Est-ce que le copywriting rend riche ? Oui, 5 à 10% des copywriters que je connais sont riches (au sens où ils gagnent plus de 10.000€ par mois).

40% d’entre eux gagnent un salaire correct (entre 4 et 6000€).
30% des copywriter français réussissent à facturer entre 1500 et 4000€ par mois.

Et le bas du panier, un copywriter sur quatre, lutte et a du mal à gagner 1500€/mois.

Sources :

Glassdoor annonce un salaire de copywriter annuel de 38699€ (soit 3013€/mois), mais Jobted indique que le salaire moyen d’un Copywriter est de 2 140 € net par mois (soit 32 200 € brut par an), soit 200 € (-9%) de moins que le salaire moyen en France.

Apprendre le copywriting, c’est facile. Bien en vivre, c’est plus compliqué… et réservé à ceux qui vont vraiment travailler et investir temps et argent dans le processus.

Ne tombez donc pas dans le panneau : les copywriters célèbres que vous voyez en ligne sur Linkedin ou Tiktok sont souvent dans le top 10%. Ils maîtrisent le copywriting, et savent aussi très bien se vendre et assurer leur personal branding.

Ce qui fait la différence de salaire entre un bon copywriter et un mauvais ? Le talent naturel (un peu), le travail et l’engagement (beaucoup), et le type de spécialisation dans le copywriting.

Saviez-vous qu’il existait différents types de copywriters ?

III] Les 3 différents types de copywriters

En réalité, il existe bien plus de types de copywriters. Je décide d’exclure les copywriters SEO, qui sont plus des rédacteurs. J’exclus aussi de ma définition les copywriters qui doivent écrire des fiches produits. Pourquoi ? Pour me concentrer sur les 3 types de copywriters qui gagnent bien leur vie.

#1 Les concepteurs rédacteurs créatifs

99 francs le film

Quand ils étaient en école de publicité ou en école de communication, ils ont dû apprendre le copywriting, le branding, le marketing… et aussi faire des stages en agence de com’.

Ces copywriters sont mes idoles : ce sont ceux qui chaque année récoltent des Lions d’Or à Cannes, des Grand Prix Stratégies, des Clio, des Caples Awards.

Ce type de copywriter travaille en « team créa » avec un DA (Directeur Artistique : un graphiste, en gros). Je vous invite à découvrir ici une interview d’un copywriter créatif qui a été récompensé à de multiples reprises pour son travail.

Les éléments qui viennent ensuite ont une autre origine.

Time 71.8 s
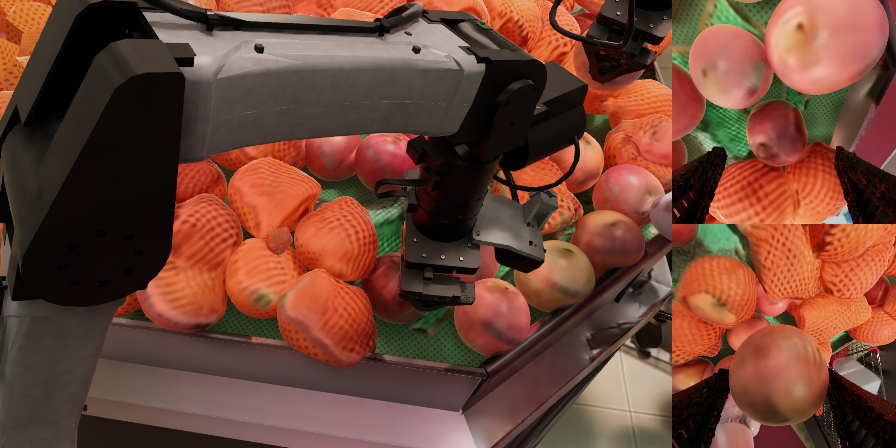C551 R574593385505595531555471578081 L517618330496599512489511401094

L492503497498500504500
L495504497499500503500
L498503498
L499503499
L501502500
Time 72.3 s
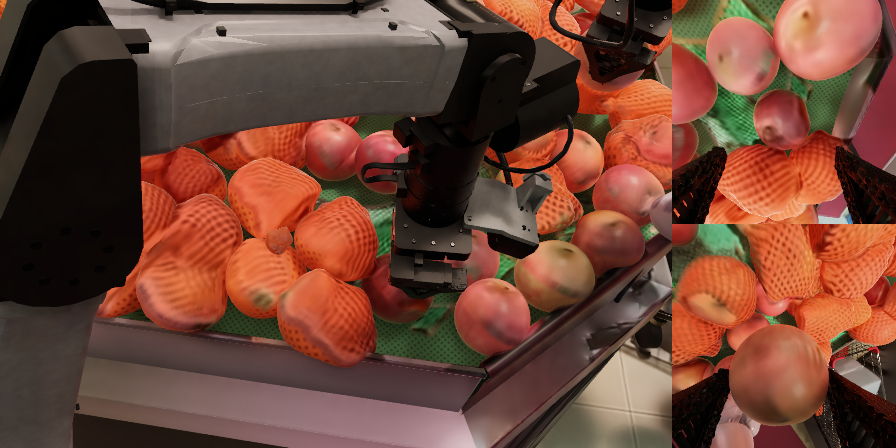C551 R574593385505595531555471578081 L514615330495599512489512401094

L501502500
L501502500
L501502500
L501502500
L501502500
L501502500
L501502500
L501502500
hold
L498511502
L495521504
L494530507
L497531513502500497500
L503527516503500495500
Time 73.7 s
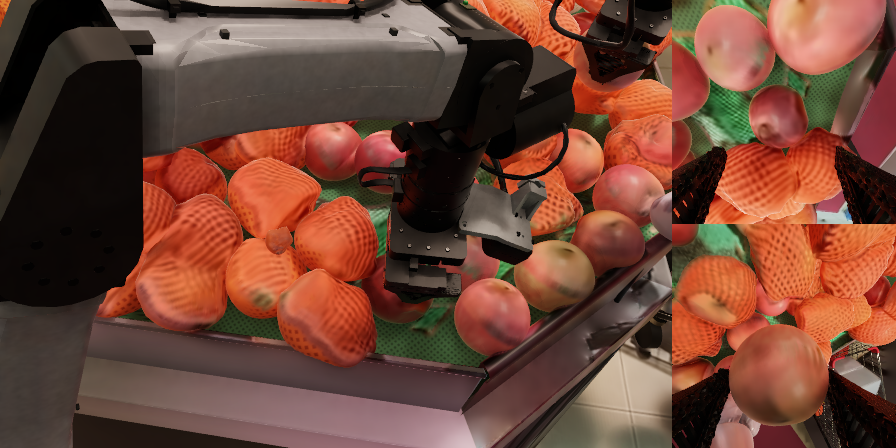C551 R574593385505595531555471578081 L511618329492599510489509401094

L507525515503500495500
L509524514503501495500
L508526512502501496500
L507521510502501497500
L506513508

Il a travaillé pour une chaîne télé, pour David Guetta, pour Nike. Des grands noms qu’on aimerait tous ajouter à notre portfolio.

La caricature que vous connaissez probablement, c’est Octave Parango dans 99 francs, le classique sur le milieu de la pub de Frédéric Beigbeder.

Attention : devenir copywriter dans la pub, c’est compliqué parce que les agences ne recrutent pas facilement des profils atypiques ou en reconversion.

Cependant, si vous avez le sens de la formule, elles font parfois appel à des copywriters freelances. Pas sur Malt, La crème de la Crème, Hollywords ou autres plateformes de freelancing, mais plutôt par recommandation : le bouche à oreille !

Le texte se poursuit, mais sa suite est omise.